Der Klang der einzelnen Stimme (deutsch mit entspr. Akzent) ist analog zur hin- und hergerissenen sozialen Situation der Protagonisten vervielfältigt und aufgesplittert, quasi als klangliche Manifestation eines multiplen Ichs. In diesen Vervielfachungen, Splitter- und Krebsformen der Stimme tritt ein wichtiges musikalisches Element hervor: die Atemgeräusche beim Sprechen, die mit speziellen Kontrastierungsverfahren aus den Interviews herausgearbeitet wurden und nun in den umgebenden Raum projiziert werden. Diese extremisierten Atem- und Schlucklaute stehen für beide Seiten: für die Atemnnot der Corona-Patient*innen wie für die Überforderung der Pfleger*innen im Pflegenotstand. Auch das Lied in der Heimatsprache bleibt von diesen Prozessen nicht verschont, bildet jedoch zugleich einen versöhnlichen Kontrapunkt im sprachlich zerrissenen Klanggeschehen.
Neben dieser Musikalisierung bleibt jedoch das Dokumentarische erhalten, so dass die Stücke nicht im Loop sondern als eine Erzählung laufen: als Geschichte der einzelnen Pflegerinnen, die von ihren recht unterschiedlichen Erfahrungen in Deutschland berichten. Während die Bosnierin Eldina mit ihrer Arbeitssituation sehr zufrieden ist, aber sehr betroffen von den vielen Coronatoten in ihrem Pflegeheim (Demenz-Station) erzählt, fühlt sich die Vietnamesin Phuong unwohl mit dem Umgang während der Coronapandemie, weil sie als Schwangere trotzdem in der Intensivstation weiterarbeiten musste und sich angesichts ihrer Qualifikation in Vietnam (4-jähriges Studium) als Krankenschwester nicht adäquat eingesetzt fühlt. Am schwierigsten war es für die Ukrainerin Natalia, die die sogenannte 24h-Pflege für Zuhause insgesamt 6 Mal für 3 Monate in Deutschland machte und dafür ihre 12-jährige Tochter in der Ukraine lassen musste. Für wenig Geld und ohne jeden Aussenkontakt (einmal wurde sie regelrecht in das Haus eingesperrt) war sie einer Ausbeutungssituation ausgeliefert, die inzwischen als nicht legal eingestuft wird - aber immer noch praktiziert wird.

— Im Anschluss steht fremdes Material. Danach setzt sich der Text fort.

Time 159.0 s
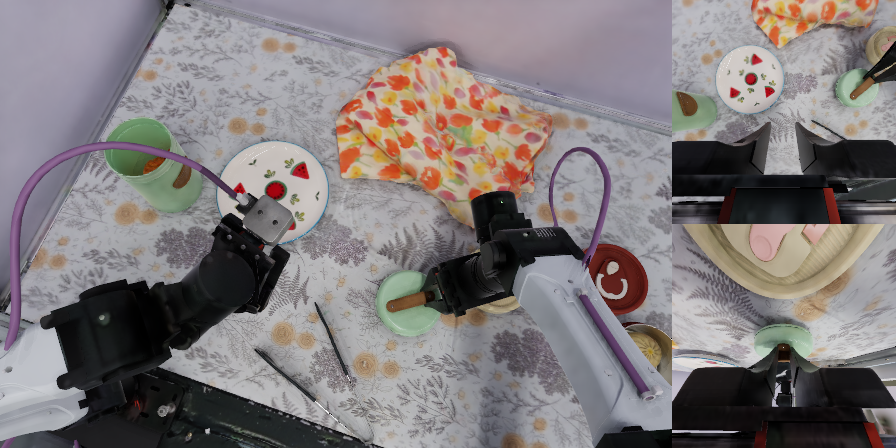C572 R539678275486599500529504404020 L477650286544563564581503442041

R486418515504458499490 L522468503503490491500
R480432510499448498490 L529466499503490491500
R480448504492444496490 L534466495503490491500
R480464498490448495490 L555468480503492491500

Alle Drei erzählen von ihrer Sehnsucht nach Familie und Heimat, von der Musik, die sie zum Trost hörten, wobei jedoch die beiden Jüngeren Eldina und Phuong es auch als Chance sehen, in Deutschland ein neues Leben begonnen zu haben, während Natalia nun kaum weiter weiß. Das Interview mit ihr wurde 3 Wochen vor Kriegsbeginn geführt, so dass ich diese Arbeit den um ihre Freiheit kämpfenden Ukrainer*innen widme.